Сюзанна перебила его, размахивая руками.
— Вы, мужчины, все преступники. А язык — живой, сексуализированный организм (Йерр поглядел на нее с испугом), хуже того, он связан с нашей половой принадлежностью. И как только я соглашаюсь пользоваться этим языком, я уподобляюсь вам, становлюсь причастной к вашим преступлениям. То есть к принесению в жертву. Ко всем преступлениям, совершенным теми, кто говорит на нем, или причастной тем, кто действовал от его имени. Ко всем приказам, которым язык придал силу и законность, которые создали целую империю, — иными словами, к любой жестокости, которая, будучи свершенной, упрочила язык и обрела с его помощью свое неоправданное оправдание, — словом, ко всем приказам, что были, есть и будут когда-либо связаны с языком, которым я в данный момент пользуюсь, чтобы говорить с вами!

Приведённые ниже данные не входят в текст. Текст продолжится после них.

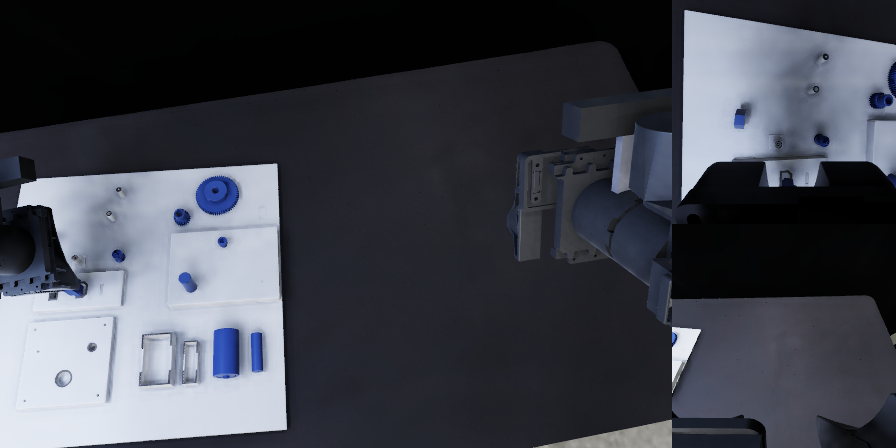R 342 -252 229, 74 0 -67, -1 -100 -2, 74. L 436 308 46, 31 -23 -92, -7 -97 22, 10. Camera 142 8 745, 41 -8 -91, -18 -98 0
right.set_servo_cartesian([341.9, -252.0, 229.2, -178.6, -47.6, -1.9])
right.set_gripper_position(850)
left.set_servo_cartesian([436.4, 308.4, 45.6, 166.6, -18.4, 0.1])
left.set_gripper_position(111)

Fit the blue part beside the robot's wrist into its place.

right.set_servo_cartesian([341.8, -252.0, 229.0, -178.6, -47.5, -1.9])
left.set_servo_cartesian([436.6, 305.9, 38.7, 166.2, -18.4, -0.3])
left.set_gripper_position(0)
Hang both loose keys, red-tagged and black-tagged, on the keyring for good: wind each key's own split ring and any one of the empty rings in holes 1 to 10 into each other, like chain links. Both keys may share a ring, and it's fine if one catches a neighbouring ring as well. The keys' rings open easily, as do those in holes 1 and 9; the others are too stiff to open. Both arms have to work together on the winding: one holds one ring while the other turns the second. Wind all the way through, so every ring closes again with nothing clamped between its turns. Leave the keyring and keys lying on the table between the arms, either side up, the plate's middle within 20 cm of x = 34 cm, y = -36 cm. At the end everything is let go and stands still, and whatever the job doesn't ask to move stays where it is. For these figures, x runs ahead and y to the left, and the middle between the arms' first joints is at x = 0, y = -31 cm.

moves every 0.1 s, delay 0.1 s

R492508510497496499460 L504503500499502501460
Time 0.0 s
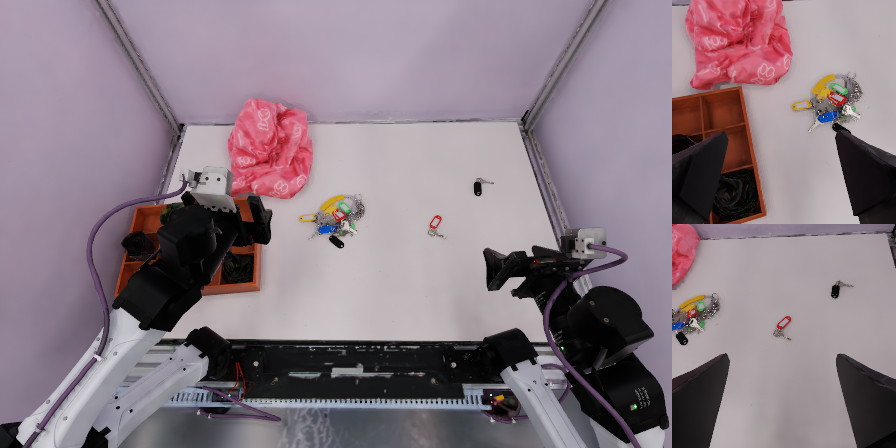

Йерр снова придвинулся ко мне.
— Что она несет?! — прошептал он.
Бож буквально рыдал от смеха.
— Ничего хорошего из таких вещей не выйдет, — еле проговорил он.
— Случается, что это украшает конец жизни, — ответил Уинслидейл. — Кроме того, есть еще много других причин поклоняться женщинам и почитать прекрасные качества, им присущие.
— Четыре тысячи пятьсот лет тому назад, — сказал Бож, — при Пятой династии, мудрец Птахопет письменно сформулировал правила умения жить. «Насыть чрево своей жены, — написал он, сидя перед своими богами. — Облеки ее тело в одежды, ласкай ее и каждый вечер выполняй все ее желания, ибо это смягчает звук ее голоса и делает честь хозяину дома».
— В легенде о Будде, — сказал Карл, еще более серьезно, — рука женщины отделяет отцов от сыновей, препятствуя тому, чтобы они обнимались или познавали друг друга.
Отто счел уместным пуститься в долгие теоретические рассуждения:
— Матери бесконечно повторяют жесты, которыми сообщаются со своими детьми и которыми их матери сообщались с ними самими; этот непрерывный поток «от матери к матери» идет из глубины веков (отток, по его словам, имеет отношение к мальчикам как к представителям ущербного подвида, более слабого, более подверженного смерти, лишенного возможности иметь потомство) и в точности воспроизводит связь — всемогущую, первобытную, млекопитающую связь, неописуемую, едва ли историческую и такую неличностную, что она может показаться болезненной (ибо нет настоящей матери, но есть материнская связь от матери к матери, всегда болезненная, приносящая страдание, ирреальная, подчиняющая всех женщин, которые попадают под ее гнет), начисто лишенной осознанности и животной, но не выразимой в словах!
Теперь уже Йерр смеялся до слез.
— А ведь верно, — сказал А., — что связь между дочерью и матерью можно назвать, с одной стороны, тесной и удушающей. И отмеченной жестокостью, не имеющей ничего общего с воинственным задором ссор и неурядиц, чисто поверхностных и цивилизованных, которые случаются между отцами и сыновьями.
Йерр буквально захлебывался от смеха.
— Ссоры гуся с гусыней, — стонал он, — или голубя с голубкой, или зятя со снохой. Ссоры козла с козой, кобылы с жеребцом… Нет, это было бы слишком печально!
Элизабет и Глэдис говорили разом, перебивая друг друга.
— Они ревут! — утверждала Э. — Как им это и свойственно!
Коэн попросил отложить этот разговор. Иначе дойдет до драки.
А. снова повторил, что он презирает любовь.
— Любовь — ничтожная малость, связующая две пары глаз, — сказал 3.
— Пустое, извечно нелепое различие! — воскликнул Отто. — Шматок вялой плоти, которая болтается между ногами мужчины. Волосатый бугорок между ногами женщины, с его жадными, зияющими губами…
— Шматок?! — возмутился Йерр.
— Попросту рука, протянутая к ширинке. Вот вам и все вожделение мира, — продолжал О.
— Бесплодный вызов различию, отметившему наши тела, — добавил Р.
— Любовные затеи состоят из случайности в выборе, неумелости в ухаживании, щедрости и блеске при сближении, крушении и неотступном ужасе — в завершении. Это все довольно заманчиво, — сказал Коэн. — И я далек от того, чтобы разделить ваше неодобрение…
— Вы заблуждаетесь, — ответил А., — во всем этом нет ни секса, ни желания. Есть только род страха… <…>
Сюзанна снова возбудилась, начала защищать страсть, любовь, ревность и все прочее.